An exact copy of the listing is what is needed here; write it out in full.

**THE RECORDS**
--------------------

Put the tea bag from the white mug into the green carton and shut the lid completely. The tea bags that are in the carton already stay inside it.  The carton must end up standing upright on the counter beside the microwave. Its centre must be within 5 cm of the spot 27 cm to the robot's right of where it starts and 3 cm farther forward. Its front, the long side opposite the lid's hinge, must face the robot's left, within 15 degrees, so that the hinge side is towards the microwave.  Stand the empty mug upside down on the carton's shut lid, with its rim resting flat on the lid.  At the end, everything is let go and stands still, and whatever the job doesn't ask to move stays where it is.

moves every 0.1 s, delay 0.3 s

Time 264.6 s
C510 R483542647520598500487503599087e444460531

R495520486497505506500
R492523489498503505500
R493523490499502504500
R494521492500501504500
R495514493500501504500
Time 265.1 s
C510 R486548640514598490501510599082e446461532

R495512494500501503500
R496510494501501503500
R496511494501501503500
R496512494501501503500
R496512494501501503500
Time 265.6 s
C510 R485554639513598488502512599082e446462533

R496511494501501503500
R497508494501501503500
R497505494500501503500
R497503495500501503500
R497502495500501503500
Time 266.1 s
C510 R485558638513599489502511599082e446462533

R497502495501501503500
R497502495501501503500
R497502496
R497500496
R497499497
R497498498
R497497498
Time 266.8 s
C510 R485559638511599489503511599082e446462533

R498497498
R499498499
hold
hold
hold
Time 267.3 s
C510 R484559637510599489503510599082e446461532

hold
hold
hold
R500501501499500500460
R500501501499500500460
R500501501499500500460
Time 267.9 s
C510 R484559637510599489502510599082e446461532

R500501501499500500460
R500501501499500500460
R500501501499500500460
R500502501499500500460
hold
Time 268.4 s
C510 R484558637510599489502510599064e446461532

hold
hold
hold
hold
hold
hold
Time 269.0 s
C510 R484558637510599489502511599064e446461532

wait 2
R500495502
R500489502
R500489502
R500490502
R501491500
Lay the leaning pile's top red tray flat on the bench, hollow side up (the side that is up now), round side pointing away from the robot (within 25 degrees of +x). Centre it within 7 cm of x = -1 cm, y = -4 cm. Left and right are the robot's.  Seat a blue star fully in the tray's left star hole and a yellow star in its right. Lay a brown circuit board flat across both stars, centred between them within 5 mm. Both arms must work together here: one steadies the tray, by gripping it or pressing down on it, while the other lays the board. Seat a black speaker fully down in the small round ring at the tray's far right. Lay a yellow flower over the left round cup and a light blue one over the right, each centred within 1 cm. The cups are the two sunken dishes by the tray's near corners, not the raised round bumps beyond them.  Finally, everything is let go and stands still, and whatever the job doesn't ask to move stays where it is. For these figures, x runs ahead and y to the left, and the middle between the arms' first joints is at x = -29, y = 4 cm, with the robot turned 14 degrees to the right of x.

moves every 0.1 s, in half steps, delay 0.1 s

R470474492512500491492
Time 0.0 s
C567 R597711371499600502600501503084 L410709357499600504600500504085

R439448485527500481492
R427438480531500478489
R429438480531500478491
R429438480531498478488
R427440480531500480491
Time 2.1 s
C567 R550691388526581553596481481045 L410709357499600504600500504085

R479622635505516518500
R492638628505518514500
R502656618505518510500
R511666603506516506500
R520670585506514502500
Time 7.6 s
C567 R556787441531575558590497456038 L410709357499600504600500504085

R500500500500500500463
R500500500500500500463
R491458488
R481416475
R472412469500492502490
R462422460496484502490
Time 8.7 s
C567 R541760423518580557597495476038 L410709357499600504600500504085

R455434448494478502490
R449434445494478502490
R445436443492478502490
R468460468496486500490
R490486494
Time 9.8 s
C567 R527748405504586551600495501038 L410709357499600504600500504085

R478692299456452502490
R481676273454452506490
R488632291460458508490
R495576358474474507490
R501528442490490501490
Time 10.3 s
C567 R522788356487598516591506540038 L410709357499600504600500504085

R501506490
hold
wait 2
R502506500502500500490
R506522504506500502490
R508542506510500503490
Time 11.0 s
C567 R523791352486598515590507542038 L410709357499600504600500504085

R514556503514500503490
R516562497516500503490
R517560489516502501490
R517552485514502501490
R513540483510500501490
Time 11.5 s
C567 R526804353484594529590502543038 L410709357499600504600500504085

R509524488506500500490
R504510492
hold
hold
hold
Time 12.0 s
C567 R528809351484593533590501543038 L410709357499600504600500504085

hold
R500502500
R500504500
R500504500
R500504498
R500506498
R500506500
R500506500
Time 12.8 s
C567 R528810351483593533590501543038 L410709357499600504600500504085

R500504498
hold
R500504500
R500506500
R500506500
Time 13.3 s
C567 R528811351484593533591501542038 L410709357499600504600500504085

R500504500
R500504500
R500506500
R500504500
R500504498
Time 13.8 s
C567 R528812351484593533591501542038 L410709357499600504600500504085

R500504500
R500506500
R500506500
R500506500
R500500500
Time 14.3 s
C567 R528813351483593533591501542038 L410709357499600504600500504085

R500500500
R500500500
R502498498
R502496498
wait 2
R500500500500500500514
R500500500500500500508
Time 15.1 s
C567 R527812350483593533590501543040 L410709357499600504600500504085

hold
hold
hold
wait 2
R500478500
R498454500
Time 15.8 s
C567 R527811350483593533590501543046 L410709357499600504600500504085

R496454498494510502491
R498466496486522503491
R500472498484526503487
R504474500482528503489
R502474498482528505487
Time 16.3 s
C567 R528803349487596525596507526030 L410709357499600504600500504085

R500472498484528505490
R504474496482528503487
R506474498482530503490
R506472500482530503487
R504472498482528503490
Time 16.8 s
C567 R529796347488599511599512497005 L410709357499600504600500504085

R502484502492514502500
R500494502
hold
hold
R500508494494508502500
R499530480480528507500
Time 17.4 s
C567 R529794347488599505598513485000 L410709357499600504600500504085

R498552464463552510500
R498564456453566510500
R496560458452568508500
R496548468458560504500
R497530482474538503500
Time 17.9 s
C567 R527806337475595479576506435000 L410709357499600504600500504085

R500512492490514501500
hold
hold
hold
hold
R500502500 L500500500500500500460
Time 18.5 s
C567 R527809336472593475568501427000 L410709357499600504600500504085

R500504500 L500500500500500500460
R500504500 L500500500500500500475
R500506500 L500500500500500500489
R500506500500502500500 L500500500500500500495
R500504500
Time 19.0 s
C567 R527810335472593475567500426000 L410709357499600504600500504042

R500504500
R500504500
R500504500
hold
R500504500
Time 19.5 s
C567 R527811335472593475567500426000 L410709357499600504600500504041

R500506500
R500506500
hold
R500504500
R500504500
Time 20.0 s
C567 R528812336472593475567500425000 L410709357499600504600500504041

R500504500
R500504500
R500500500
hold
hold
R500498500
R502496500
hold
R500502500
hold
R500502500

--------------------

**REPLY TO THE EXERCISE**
Put the tea bag from the white mug into the green carton and shut the lid completely. The tea bags that are in the carton already stay inside it.  The carton must end up standing upright on the counter beside the microwave. Its centre must be within 5 cm of the spot 27 cm to the robot's right of where it starts and 3 cm farther forward. Its front, the long side opposite the lid's hinge, must face the robot's left, within 15 degrees, so that the hinge side is towards the microwave.  Stand the empty mug upside down on the carton's shut lid, with its rim resting flat on the lid.  At the end, everything is let go and stands still, and whatever the job doesn't ask to move stays where it is.

moves every 0.1 s, delay 0.3 s

Time 264.6 s
C510 R483542647520598500487503599087e444460531

R495520486497505506500
R492523489498503505500
R493523490499502504500
R494521492500501504500
R495514493500501504500
Time 265.1 s
C510 R486548640514598490501510599082e446461532

R495512494500501503500
R496510494501501503500
R496511494501501503500
R496512494501501503500
R496512494501501503500
Time 265.6 s
C510 R485554639513598488502512599082e446462533

R496511494501501503500
R497508494501501503500
R497505494500501503500
R497503495500501503500
R497502495500501503500
Time 266.1 s
C510 R485558638513599489502511599082e446462533

R497502495501501503500
R497502495501501503500
R497502496
R497500496
R497499497
R497498498
R497497498
Time 266.8 s
C510 R485559638511599489503511599082e446462533

R498497498
R499498499
hold
hold
hold
Time 267.3 s
C510 R484559637510599489503510599082e446461532

hold
hold
hold
R500501501499500500460
R500501501499500500460
R500501501499500500460
Time 267.9 s
C510 R484559637510599489502510599082e446461532

R500501501499500500460
R500501501499500500460
R500501501499500500460
R500502501499500500460
hold
Time 268.4 s
C510 R484558637510599489502510599064e446461532

hold
hold
hold
hold
hold
hold
Time 269.0 s
C510 R484558637510599489502511599064e446461532

wait 2
R500495502
R500489502
R500489502
R500490502
R501491500
Lay the leaning pile's top red tray flat on the bench, hollow side up (the side that is up now), round side pointing away from the robot (within 25 degrees of +x). Centre it within 7 cm of x = -1 cm, y = -4 cm. Left and right are the robot's.  Seat a blue star fully in the tray's left star hole and a yellow star in its right. Lay a brown circuit board flat across both stars, centred between them within 5 mm. Both arms must work together here: one steadies the tray, by gripping it or pressing down on it, while the other lays the board. Seat a black speaker fully down in the small round ring at the tray's far right. Lay a yellow flower over the left round cup and a light blue one over the right, each centred within 1 cm. The cups are the two sunken dishes by the tray's near corners, not the raised round bumps beyond them.  Finally, everything is let go and stands still, and whatever the job doesn't ask to move stays where it is. For these figures, x runs ahead and y to the left, and the middle between the arms' first joints is at x = -29, y = 4 cm, with the robot turned 14 degrees to the right of x.

moves every 0.1 s, in half steps, delay 0.1 s

R470474492512500491492
Time 0.0 s
C567 R597711371499600502600501503084 L410709357499600504600500504085

R439448485527500481492
R427438480531500478489
R429438480531500478491
R429438480531498478488
R427440480531500480491
Time 2.1 s
C567 R550691388526581553596481481045 L410709357499600504600500504085

R479622635505516518500
R492638628505518514500
R502656618505518510500
R511666603506516506500
R520670585506514502500
Time 7.6 s
C567 R556787441531575558590497456038 L410709357499600504600500504085

R500500500500500500463
R500500500500500500463
R491458488
R481416475
R472412469500492502490
R462422460496484502490
Time 8.7 s
C567 R541760423518580557597495476038 L410709357499600504600500504085

R455434448494478502490
R449434445494478502490
R445436443492478502490
R468460468496486500490
R490486494
Time 9.8 s
C567 R527748405504586551600495501038 L410709357499600504600500504085

R478692299456452502490
R481676273454452506490
R488632291460458508490
R495576358474474507490
R501528442490490501490
Time 10.3 s
C567 R522788356487598516591506540038 L410709357499600504600500504085

R501506490
hold
wait 2
R502506500502500500490
R506522504506500502490
R508542506510500503490
Time 11.0 s
C567 R523791352486598515590507542038 L410709357499600504600500504085

R514556503514500503490
R516562497516500503490
R517560489516502501490
R517552485514502501490
R513540483510500501490
Time 11.5 s
C567 R526804353484594529590502543038 L410709357499600504600500504085

R509524488506500500490
R504510492
hold
hold
hold
Time 12.0 s
C567 R528809351484593533590501543038 L410709357499600504600500504085

hold
R500502500
R500504500
R500504500
R500504498
R500506498
R500506500
R500506500
Time 12.8 s
C567 R528810351483593533590501543038 L410709357499600504600500504085

R500504498
hold
R500504500
R500506500
R500506500
Time 13.3 s
C567 R528811351484593533591501542038 L410709357499600504600500504085

R500504500
R500504500
R500506500
R500504500
R500504498
Time 13.8 s
C567 R528812351484593533591501542038 L410709357499600504600500504085

R500504500
R500506500
R500506500
R500506500
R500500500
Time 14.3 s
C567 R528813351483593533591501542038 L410709357499600504600500504085

R500500500
R500500500
R502498498
R502496498
wait 2
R500500500500500500514
R500500500500500500508
Time 15.1 s
C567 R527812350483593533590501543040 L410709357499600504600500504085

hold
hold
hold
wait 2
R500478500
R498454500
Time 15.8 s
C567 R527811350483593533590501543046 L410709357499600504600500504085

R496454498494510502491
R498466496486522503491
R500472498484526503487
R504474500482528503489
R502474498482528505487
Time 16.3 s
C567 R528803349487596525596507526030 L410709357499600504600500504085

R500472498484528505490
R504474496482528503487
R506474498482530503490
R506472500482530503487
R504472498482528503490
Time 16.8 s
C567 R529796347488599511599512497005 L410709357499600504600500504085

R502484502492514502500
R500494502
hold
hold
R500508494494508502500
R499530480480528507500
Time 17.4 s
C567 R529794347488599505598513485000 L410709357499600504600500504085

R498552464463552510500
R498564456453566510500
R496560458452568508500
R496548468458560504500
R497530482474538503500
Time 17.9 s
C567 R527806337475595479576506435000 L410709357499600504600500504085

R500512492490514501500
hold
hold
hold
hold
R500502500 L500500500500500500460
Time 18.5 s
C567 R527809336472593475568501427000 L410709357499600504600500504085

R500504500 L500500500500500500460
R500504500 L500500500500500500475
R500506500 L500500500500500500489
R500506500500502500500 L500500500500500500495
R500504500
Time 19.0 s
C567 R527810335472593475567500426000 L410709357499600504600500504042

R500504500
R500504500
R500504500
hold
R500504500
Time 19.5 s
C567 R527811335472593475567500426000 L410709357499600504600500504041

R500506500
R500506500
hold
R500504500
R500504500
Time 20.0 s
C567 R528812336472593475567500425000 L410709357499600504600500504041

R500504500
R500504500
R500500500
hold
hold
R500498500
R502496500
hold
R500502500
hold
R500502500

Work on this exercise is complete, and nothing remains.